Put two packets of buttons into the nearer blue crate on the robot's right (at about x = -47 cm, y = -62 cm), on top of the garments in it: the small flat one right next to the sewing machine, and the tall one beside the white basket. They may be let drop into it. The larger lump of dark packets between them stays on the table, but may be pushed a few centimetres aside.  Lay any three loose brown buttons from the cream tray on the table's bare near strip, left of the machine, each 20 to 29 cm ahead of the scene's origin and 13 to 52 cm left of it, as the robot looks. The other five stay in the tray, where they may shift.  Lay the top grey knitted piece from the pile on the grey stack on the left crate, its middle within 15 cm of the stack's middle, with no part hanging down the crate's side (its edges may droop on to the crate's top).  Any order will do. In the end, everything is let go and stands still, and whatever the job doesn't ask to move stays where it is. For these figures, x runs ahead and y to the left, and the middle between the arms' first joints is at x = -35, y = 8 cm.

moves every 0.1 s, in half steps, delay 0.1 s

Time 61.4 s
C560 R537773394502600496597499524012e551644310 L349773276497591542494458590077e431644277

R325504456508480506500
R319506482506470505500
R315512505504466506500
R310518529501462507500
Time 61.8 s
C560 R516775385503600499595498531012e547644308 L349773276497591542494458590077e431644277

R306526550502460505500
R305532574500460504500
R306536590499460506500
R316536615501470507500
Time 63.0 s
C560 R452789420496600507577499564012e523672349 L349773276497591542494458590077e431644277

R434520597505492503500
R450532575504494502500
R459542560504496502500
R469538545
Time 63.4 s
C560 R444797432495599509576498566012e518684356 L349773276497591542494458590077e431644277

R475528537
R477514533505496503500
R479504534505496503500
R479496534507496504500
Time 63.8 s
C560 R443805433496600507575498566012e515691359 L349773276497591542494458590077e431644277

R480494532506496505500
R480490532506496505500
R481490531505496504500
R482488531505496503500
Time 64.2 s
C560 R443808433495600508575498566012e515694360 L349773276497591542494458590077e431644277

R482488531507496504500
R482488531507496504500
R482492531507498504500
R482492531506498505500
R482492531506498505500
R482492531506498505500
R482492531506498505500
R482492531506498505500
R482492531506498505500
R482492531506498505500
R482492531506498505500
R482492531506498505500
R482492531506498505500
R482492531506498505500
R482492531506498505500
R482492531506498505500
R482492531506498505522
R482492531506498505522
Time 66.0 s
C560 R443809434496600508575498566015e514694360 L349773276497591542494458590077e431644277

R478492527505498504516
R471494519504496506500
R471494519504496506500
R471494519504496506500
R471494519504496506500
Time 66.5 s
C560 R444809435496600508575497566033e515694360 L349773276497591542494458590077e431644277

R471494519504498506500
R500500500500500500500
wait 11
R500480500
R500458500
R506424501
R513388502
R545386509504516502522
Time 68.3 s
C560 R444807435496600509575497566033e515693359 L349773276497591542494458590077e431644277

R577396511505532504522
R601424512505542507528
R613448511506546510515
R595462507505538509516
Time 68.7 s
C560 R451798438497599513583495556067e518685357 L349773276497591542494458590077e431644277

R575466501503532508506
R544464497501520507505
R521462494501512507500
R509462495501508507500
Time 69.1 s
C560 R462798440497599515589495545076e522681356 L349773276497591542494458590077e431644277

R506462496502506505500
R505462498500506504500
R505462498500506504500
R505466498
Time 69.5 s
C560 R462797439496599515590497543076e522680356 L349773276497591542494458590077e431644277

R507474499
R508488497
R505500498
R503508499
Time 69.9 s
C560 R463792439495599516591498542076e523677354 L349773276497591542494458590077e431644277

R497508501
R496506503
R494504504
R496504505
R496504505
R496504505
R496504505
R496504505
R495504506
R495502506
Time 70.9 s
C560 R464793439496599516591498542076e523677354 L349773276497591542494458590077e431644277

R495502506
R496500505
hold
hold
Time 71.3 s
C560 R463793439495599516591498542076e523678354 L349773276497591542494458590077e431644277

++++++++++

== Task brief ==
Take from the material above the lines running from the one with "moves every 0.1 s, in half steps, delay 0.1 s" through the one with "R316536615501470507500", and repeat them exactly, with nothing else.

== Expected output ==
moves every 0.1 s, in half steps, delay 0.1 s

Time 61.4 s
C560 R537773394502600496597499524012e551644310 L349773276497591542494458590077e431644277

R325504456508480506500
R319506482506470505500
R315512505504466506500
R310518529501462507500
Time 61.8 s
C560 R516775385503600499595498531012e547644308 L349773276497591542494458590077e431644277

R306526550502460505500
R305532574500460504500
R306536590499460506500
R316536615501470507500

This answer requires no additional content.